Joint alignment matters independently of genetics. Bow-legged or knock-kneed alignment concentrates force on one side of the knee, accelerating wear in that compartment. Previous fractures that healed with even slight misalignment change the distribution of forces across the joint surface, creating focal points of stress where cartilage deteriorates faster. These structural factors interact with every other risk factor: an overweight person with slight knee malalignment faces compounding risk that neither factor alone would produce.

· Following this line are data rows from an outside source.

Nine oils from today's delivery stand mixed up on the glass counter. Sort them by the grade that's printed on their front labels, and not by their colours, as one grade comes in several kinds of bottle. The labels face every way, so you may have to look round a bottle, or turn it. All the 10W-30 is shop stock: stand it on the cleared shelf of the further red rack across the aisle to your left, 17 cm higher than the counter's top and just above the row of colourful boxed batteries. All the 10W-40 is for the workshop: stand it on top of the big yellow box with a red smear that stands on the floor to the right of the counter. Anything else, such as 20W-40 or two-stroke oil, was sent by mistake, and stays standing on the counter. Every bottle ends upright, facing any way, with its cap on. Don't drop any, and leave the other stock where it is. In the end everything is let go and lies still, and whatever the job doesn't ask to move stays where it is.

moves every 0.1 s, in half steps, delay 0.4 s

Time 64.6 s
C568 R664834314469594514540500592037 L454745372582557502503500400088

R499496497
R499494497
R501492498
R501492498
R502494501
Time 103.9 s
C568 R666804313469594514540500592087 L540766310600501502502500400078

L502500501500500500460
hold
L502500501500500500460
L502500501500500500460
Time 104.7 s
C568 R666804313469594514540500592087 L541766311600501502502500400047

How Multiple Causes Interact
Osteoarthritis rarely has a single cause. In most cases, several risk factors converge. A postmenopausal woman with a history of knee injury and a physically demanding job is experiencing hormonal, traumatic, and mechanical drivers simultaneously. An overweight man with a family history of arthritis faces metabolic inflammation layered on top of genetic susceptibility. The 113% increase in global osteoarthritis cases since 1990 reflects population aging, rising obesity rates, and longer working lives all pushing in the same direction.
Understanding which factors apply to you matters because some are modifiable. You can’t change your age, sex, or genetics, but maintaining a healthy weight, protecting joints from injury, strengthening the muscles that support vulnerable joints, and modifying repetitive occupational exposures can all slow the process that leads from early cartilage changes to symptomatic disease. Currently, 344 million people live with osteoarthritis severe enough to benefit from rehabilitation, a number that underscores how much room exists for earlier intervention.